10 eBay Secrets for Planet Wide Scaling

You don't even have to make a bid, Randy Shoup, an eBay Distinguished Architect, gives this presentation on how eBay scales, for free. Randy has done a fabulous job in this presentation and in other talks listed at the end of this post getting at the heart of the principles behind scalability. It's more about ideas of how things work and fit together than a focusing on a particular technology stack.

Impressive Stats

In case you weren't sure, eBay is big, with lots of: users, data, features, and change...

  • Over 89 million active users worldwide
  • 190 million items for sale in 50,000 categories
  • Over 8 billion URL requests per day
  • Hundreds of new features per quarter
  • Roughly 10% of items are listed or ended every day
  • In 39 countries and 10 languages
  • 24x7x365
  • 70 billion read / write operations / day
  • Processes 50TB of new, incremental data per day
  • Analyzes 50PB of data per day

10 Lessons

The presentation does a good job explaining each lesson, but the list is...

  1. Partition Everything - if you can't split it, you can't scale it.

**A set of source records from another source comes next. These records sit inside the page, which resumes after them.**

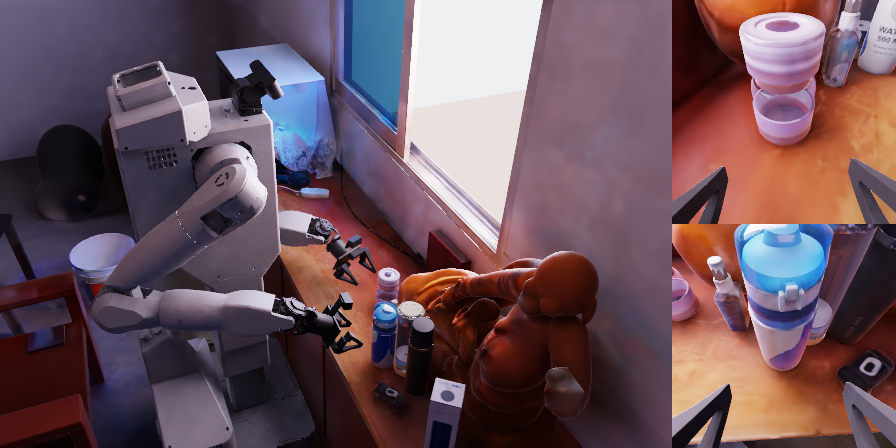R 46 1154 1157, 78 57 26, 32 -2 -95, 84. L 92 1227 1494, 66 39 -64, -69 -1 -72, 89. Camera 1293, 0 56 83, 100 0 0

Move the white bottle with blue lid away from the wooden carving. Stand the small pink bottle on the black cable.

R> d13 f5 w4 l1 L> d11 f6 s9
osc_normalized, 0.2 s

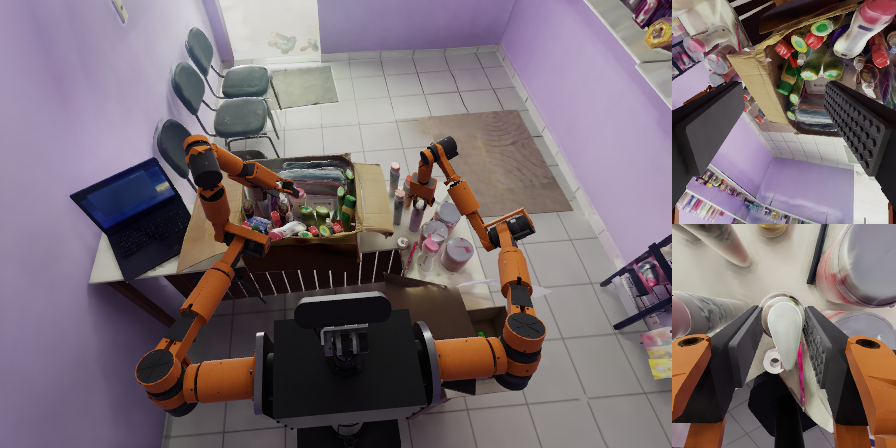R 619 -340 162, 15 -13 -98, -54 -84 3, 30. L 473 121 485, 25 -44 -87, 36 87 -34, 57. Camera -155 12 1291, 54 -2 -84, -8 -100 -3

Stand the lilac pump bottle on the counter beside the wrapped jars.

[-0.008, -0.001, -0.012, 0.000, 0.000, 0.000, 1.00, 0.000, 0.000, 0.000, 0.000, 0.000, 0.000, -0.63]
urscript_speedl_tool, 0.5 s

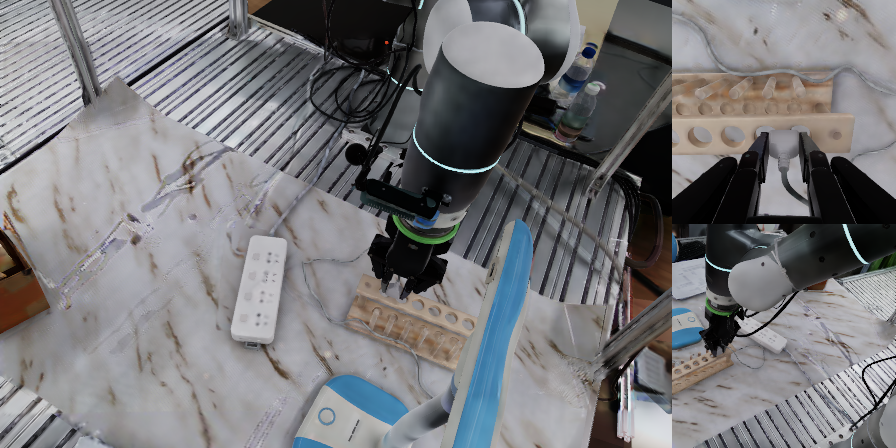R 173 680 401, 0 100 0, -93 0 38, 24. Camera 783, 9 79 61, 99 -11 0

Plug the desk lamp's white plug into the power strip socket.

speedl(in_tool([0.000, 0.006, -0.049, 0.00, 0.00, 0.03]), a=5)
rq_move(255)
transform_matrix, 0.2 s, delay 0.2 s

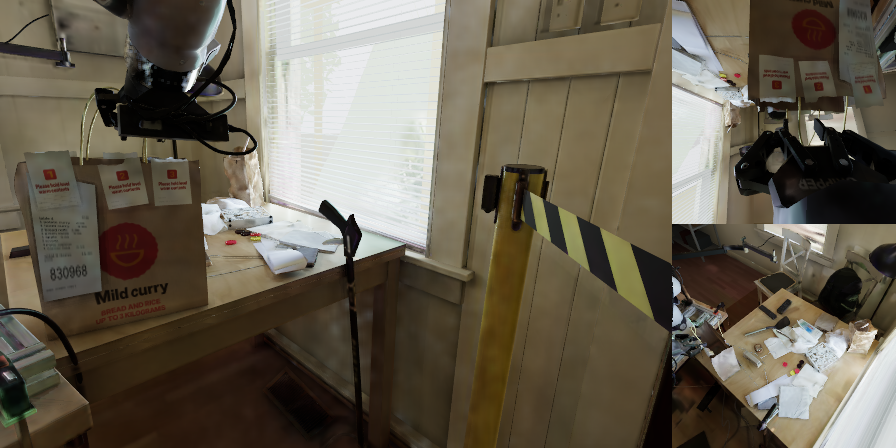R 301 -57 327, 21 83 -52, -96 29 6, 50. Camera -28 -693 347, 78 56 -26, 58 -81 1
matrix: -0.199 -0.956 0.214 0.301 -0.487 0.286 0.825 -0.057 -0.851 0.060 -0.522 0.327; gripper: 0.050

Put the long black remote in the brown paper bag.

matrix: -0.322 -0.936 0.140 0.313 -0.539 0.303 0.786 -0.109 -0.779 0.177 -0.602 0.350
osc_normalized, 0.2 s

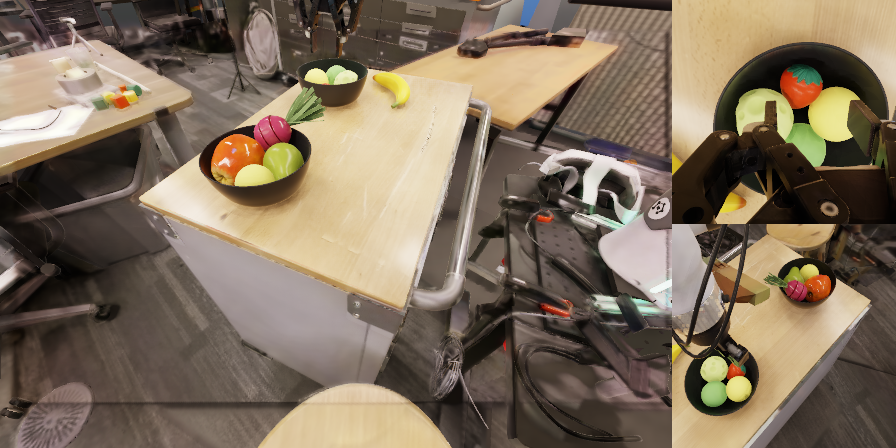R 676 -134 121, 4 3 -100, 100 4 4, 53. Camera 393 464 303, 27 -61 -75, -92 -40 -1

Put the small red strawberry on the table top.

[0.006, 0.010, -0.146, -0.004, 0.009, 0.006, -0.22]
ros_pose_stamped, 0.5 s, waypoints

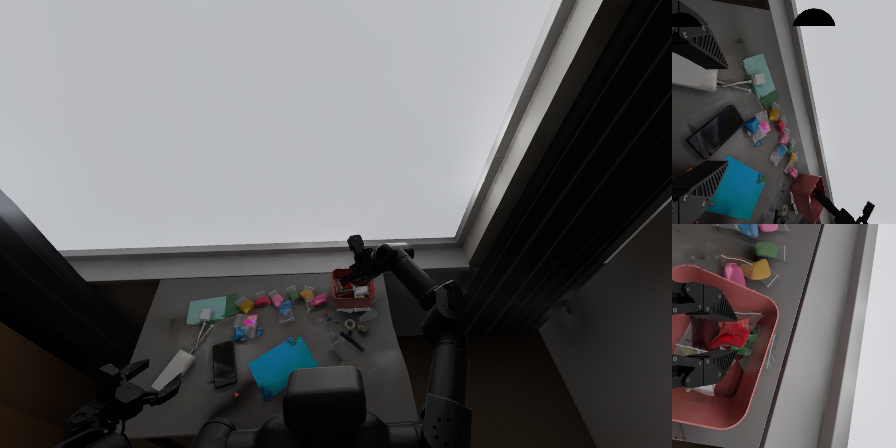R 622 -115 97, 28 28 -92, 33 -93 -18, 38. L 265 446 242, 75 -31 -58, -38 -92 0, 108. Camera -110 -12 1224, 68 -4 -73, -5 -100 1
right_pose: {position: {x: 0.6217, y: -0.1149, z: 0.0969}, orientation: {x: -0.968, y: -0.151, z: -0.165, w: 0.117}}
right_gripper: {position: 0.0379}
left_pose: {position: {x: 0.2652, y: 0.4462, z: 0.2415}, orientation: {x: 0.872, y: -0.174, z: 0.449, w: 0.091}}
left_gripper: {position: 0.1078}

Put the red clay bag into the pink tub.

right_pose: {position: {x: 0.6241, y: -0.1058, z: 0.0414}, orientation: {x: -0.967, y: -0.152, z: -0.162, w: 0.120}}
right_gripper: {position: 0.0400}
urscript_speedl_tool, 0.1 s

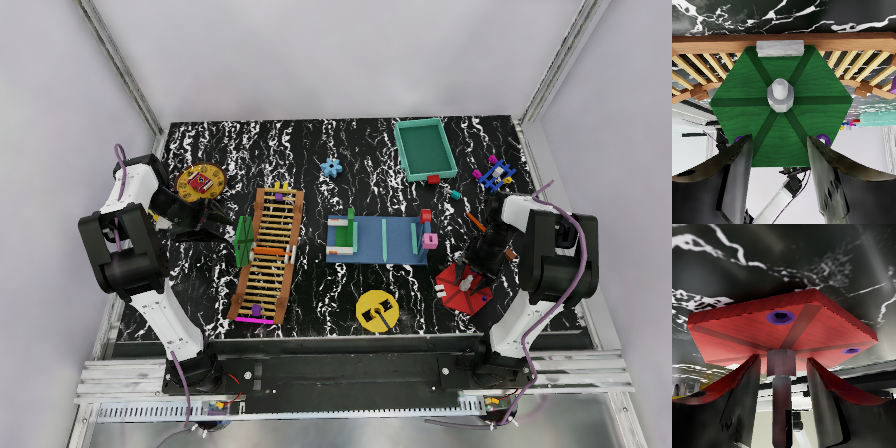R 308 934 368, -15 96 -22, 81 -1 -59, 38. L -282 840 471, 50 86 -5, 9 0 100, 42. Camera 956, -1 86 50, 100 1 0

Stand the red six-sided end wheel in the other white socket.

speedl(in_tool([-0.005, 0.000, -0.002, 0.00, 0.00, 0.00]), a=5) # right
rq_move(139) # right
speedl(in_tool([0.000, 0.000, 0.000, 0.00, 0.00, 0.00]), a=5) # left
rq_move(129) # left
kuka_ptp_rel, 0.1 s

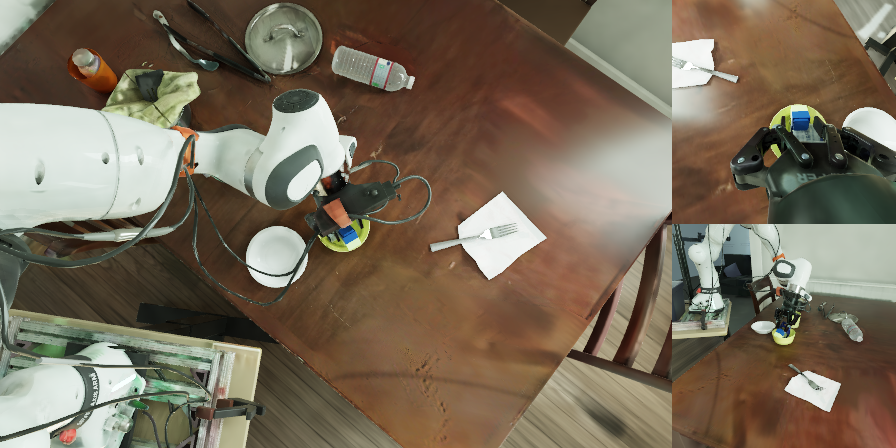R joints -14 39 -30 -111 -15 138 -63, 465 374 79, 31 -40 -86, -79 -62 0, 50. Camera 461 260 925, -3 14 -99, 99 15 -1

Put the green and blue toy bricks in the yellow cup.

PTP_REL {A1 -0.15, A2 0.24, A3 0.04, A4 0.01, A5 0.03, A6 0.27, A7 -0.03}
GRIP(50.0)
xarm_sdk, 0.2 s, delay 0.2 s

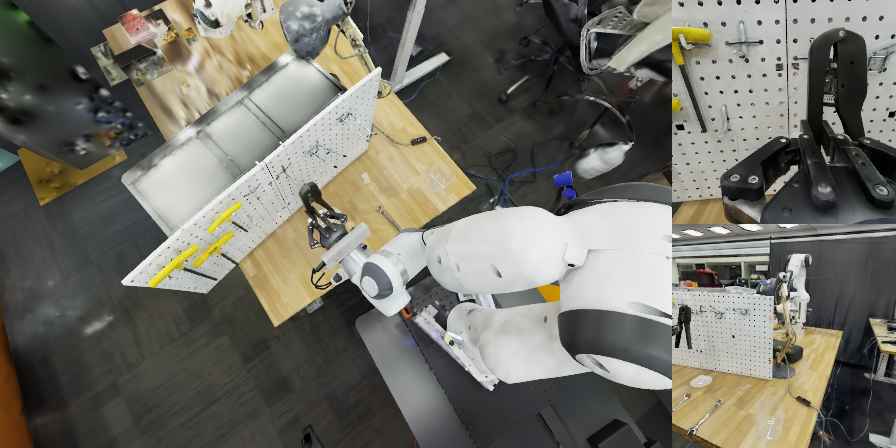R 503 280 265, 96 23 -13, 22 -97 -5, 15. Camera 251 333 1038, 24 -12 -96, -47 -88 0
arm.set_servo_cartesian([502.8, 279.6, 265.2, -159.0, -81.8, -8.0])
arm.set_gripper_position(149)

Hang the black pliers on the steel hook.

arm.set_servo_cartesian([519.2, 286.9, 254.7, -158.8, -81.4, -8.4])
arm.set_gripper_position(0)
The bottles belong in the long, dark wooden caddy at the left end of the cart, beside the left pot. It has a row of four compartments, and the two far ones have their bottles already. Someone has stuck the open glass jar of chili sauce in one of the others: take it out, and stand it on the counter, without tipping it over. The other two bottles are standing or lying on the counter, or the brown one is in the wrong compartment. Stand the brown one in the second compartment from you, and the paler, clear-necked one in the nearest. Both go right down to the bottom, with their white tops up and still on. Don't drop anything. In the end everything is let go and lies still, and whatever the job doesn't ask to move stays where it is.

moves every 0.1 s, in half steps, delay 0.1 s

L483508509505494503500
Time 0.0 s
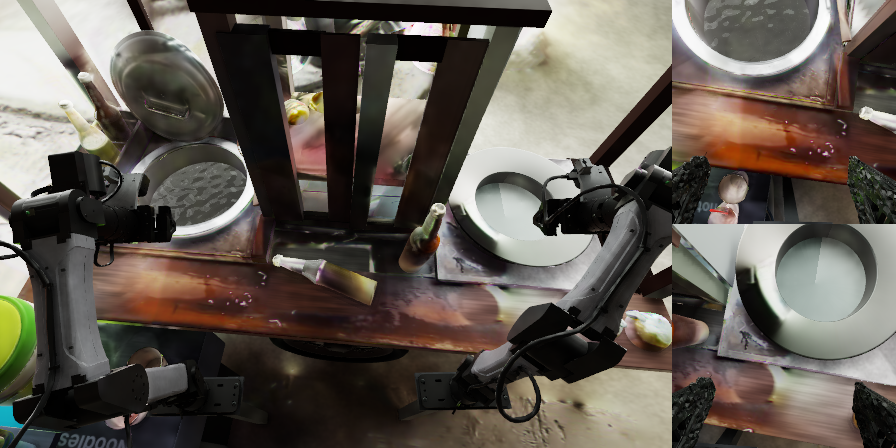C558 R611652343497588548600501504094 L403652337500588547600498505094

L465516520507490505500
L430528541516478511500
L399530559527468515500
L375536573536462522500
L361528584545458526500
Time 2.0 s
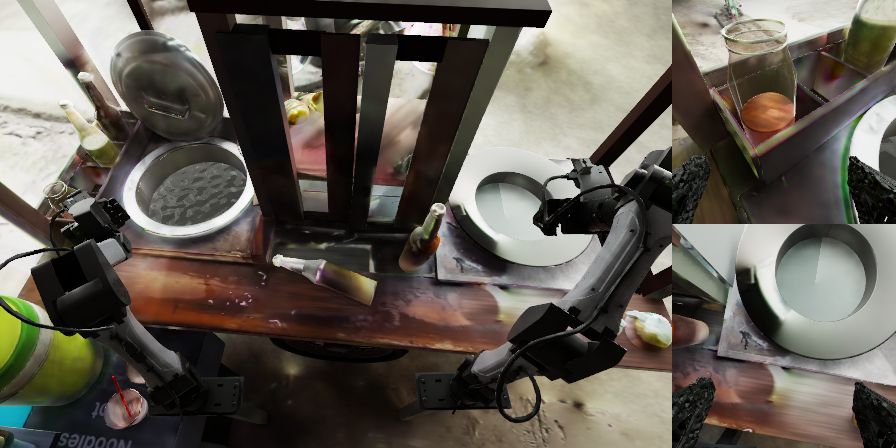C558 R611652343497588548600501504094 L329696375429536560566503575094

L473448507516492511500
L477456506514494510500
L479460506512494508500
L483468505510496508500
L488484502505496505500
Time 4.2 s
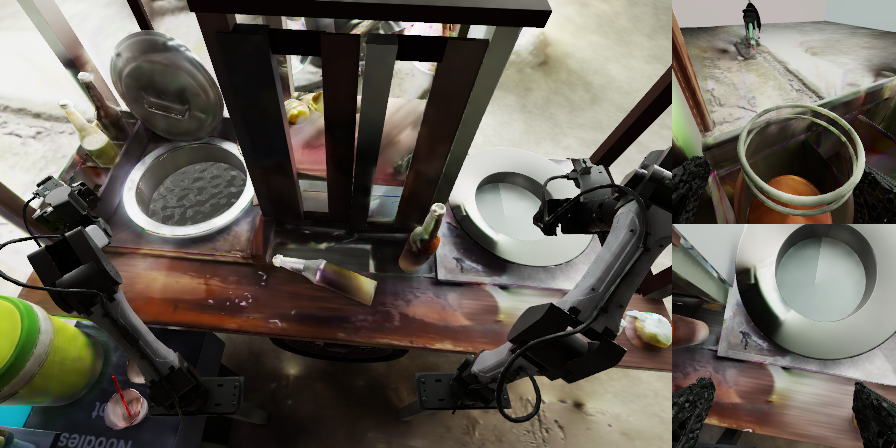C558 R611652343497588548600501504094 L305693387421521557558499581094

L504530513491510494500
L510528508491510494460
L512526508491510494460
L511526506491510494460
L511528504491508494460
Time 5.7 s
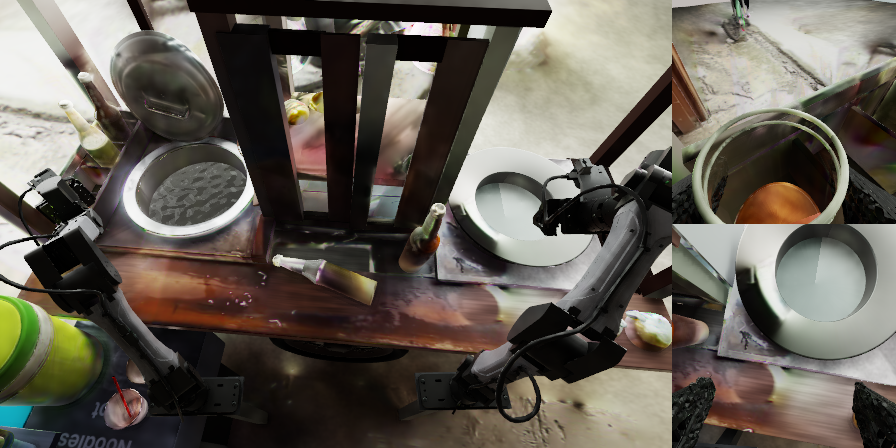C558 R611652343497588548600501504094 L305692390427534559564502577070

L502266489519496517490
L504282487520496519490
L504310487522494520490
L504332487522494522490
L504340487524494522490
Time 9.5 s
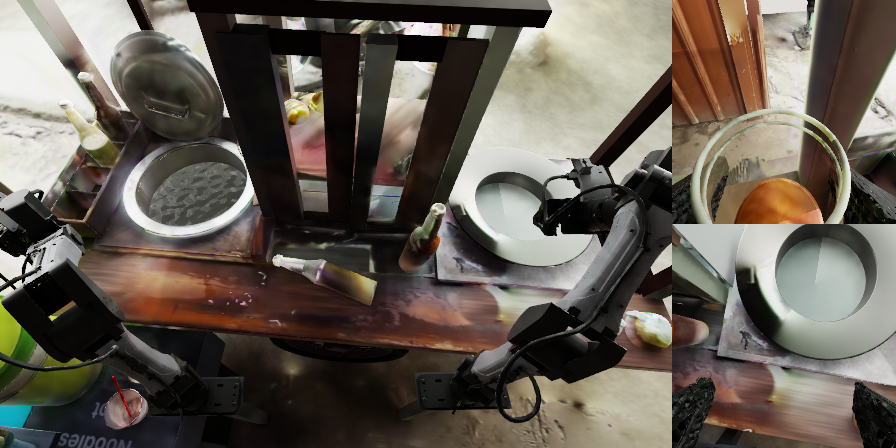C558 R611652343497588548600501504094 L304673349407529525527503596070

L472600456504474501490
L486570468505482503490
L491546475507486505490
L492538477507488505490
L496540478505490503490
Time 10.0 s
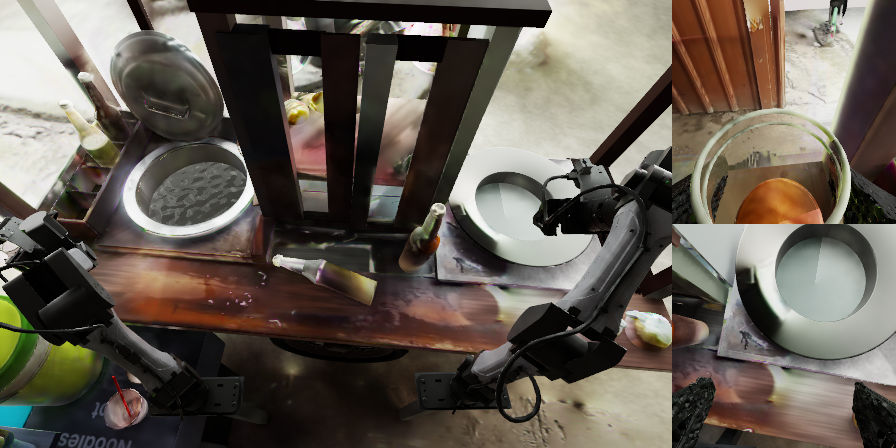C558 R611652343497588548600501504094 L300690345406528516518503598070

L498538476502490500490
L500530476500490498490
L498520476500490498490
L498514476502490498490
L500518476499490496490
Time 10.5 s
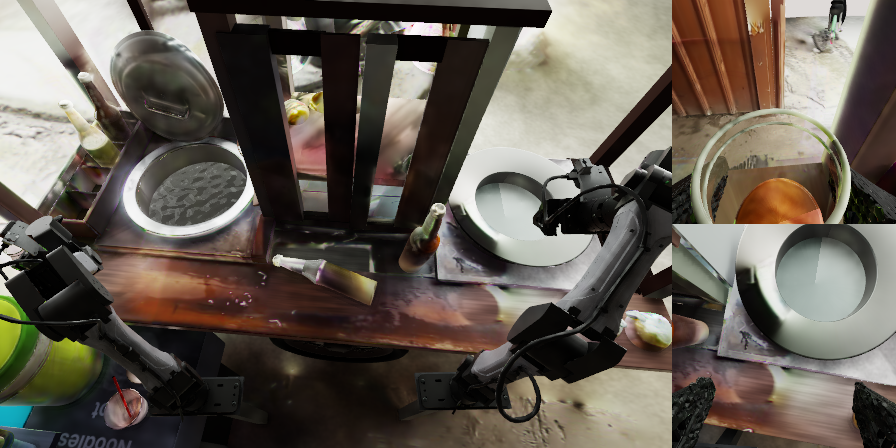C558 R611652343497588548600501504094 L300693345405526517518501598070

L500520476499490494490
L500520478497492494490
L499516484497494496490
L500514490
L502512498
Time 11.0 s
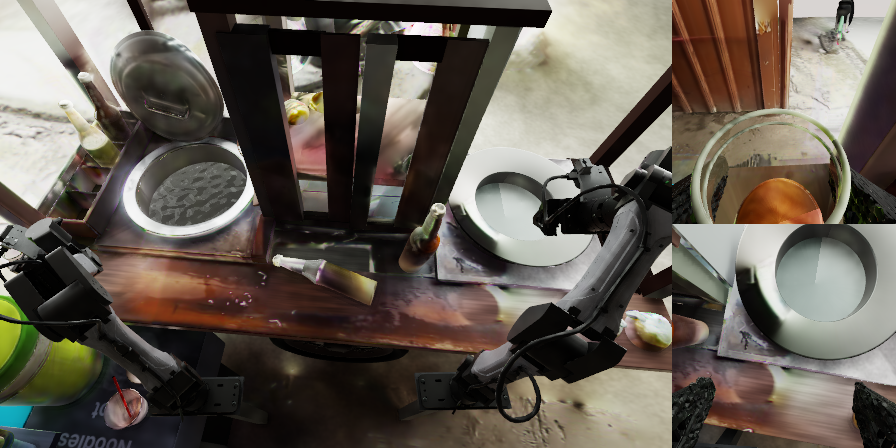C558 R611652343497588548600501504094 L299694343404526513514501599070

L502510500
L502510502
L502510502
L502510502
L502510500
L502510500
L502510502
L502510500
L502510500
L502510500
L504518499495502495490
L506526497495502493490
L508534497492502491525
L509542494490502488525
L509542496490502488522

Split everything into manageable chunks by function and data.
  2. Asynchrony Everywhere - connect independent components through event queues
  3. Automate Everything - components should automatically adjust and the system should learn and improve itself.
  4. Remember Everything Fails - monitor everything, provide service even when parts start failing.
  5. Embrace Inconsistency - pick for each feature where you need to be on the CAP continuum, no distributed transactions, inconsistency can be minimized by careful operation ordering, become eventually consistent through async recovery and reconciliation.
  6. Expect (R)evolution - change is constant, design for extensibility, incrementally deploy changes.
  7. Dependencies Matter - minimize and control dependencies, use abstract interfaces and virtualization, components have an SLA, consumers responsible for recovering from SLA violations.
  8. Be Authoritative - Know which data is authoritative, which data isn't, and treat it accordingly.
  9. Never Enough Data - data drives finding optimization opportunities, predictions, recommendations, so save it all.
  10. Custom Infrastructure - maximize the utilization of every resource.